8 of 260 comments (clear)

  1. Re:Just to keep it straight on my scorecard by Gravis+Zero · · Score: 3, Informative

    Physics: 4 sigma error, question the model
    Climate: 4 sigma error, jail those who dare to disagree

    Not quite.

    Everything: 4 sigma error, question the model
    Everything: shame those who think a 6 sigma error is the truth

    --
    Anons need not reply. Questions end with a question mark.
  2. Re: Not worth studying this by tylersoze · · Score: 2, Informative

    Not to mention any black holes created will be traveling several orders of magnitude greater than escape velocity so even if Hawking radiation doesn't exist or they didn't have an incredibly small gravitional capture cross section to be with things would be as far as the moon in about a half sec.

  3. Re:Is this really so surprising? by Anonymous Coward · · Score: 5, Informative

    We don't merely think the SM is incomplete, we know for a fact that it is, because it doesn't describe gravity. Just as we know for a fact that GR is incomplete, because it's not a quantum theory at all.

    There's other breaks in the Standard Model which appear to occur at energy levels we might conceivably actually be able to reach (Like this tau decay anomaly, and time-reversal invariance breaking in... D or B meson), and the long known problem of unitarity violation in the electroweak force above about 2TeV (Above this energy, known electroweak interactions have a probability exceeding 1, so something we don't know about has to be "fixing" this). And the classic hierarchy problem: The correction terms we know should give the Top an enormous mass if the coefficient on those term is near to 1, so something must be cancelling these (if one doesn't believe that the coefficient on the corrections is absurdly, vanishingly small).

    There is also the grand unified theory scale around 1e19 GeV, where the strong and electroweak forces will merge into one and nobody knows how that'll work, but the energy level is so high it will never be examined directly.

    So it's not surprising. It's cool!

  4. Re: Just to keep it straight on my scorecard by Anonymous Coward · · Score: 4, Informative

    We're not dinosaurs.

  5. Re:Impact on radio carbon and other dating methods by rkordmaa · · Score: 4, Informative

    Seriously, NO. Radioisotope dating relies on known measured values of isotope half life, models of "how" are completely irrelevant to their accuracy. Not that unexpected Tau particle decay rates would have anything to do with nuclei decay anyway. Tau particles are unstable exotic heavy electrons basically, they play no role in nuclei decay mechanisms.

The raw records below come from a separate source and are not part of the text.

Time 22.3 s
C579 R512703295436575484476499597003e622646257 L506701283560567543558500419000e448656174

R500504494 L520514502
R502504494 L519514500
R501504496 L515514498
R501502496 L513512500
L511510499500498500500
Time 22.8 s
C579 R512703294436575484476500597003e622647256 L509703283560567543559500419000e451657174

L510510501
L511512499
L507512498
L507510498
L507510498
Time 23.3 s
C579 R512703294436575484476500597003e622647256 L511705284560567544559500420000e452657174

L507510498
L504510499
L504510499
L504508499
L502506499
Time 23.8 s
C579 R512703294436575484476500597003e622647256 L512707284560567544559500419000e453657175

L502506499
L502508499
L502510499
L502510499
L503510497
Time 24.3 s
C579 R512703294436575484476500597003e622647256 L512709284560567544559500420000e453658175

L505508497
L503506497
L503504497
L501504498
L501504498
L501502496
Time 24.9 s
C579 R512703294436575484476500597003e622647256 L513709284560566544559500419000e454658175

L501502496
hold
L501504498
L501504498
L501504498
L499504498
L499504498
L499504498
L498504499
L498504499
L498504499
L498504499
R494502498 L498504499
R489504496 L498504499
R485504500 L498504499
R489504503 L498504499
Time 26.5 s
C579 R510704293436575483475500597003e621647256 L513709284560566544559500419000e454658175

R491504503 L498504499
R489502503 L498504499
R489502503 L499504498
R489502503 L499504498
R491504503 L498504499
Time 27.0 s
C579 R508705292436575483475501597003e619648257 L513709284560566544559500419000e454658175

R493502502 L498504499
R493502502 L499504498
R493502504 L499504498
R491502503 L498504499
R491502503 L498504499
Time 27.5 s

  6. Re: Just to keep it straight on my scorecard by DamnOregonian · · Score: 3, Informative

    Extinction is a decent possibility, really... We've barely survived genetic bottlenecks before. But you're right for the most part- Humanity is likely to survive, though at a drastically reduced level of civilization.

  7. Re:Yes, the standard model is incomplete by Anonymous Coward · · Score: 1, Informative

    Science wrongly condemns other paths to knowledge about nature, and in so doing reveals its fundamentally human nature.

    These "other paths to knowledge" have not given you fridges, penicillin, transistors, radios, space travel, gps, mobile phones, computers, DNS sequencing, planes, solar panels, cd players, the Internet, magnetic resonance imaging, satellites,airbags, quartz clocks, and all those other things stupid uneducated idiots like you take for granted in their daily life.

  8. Re: Just to keep it straight on my scorecard by GrumpySteen · · Score: 2, Informative

    That page does a nice job of explaining in simple terms why we don't have perfect models, but it does not make any claims about the amount of error in any given model. It does not support the argument that you're trying to make.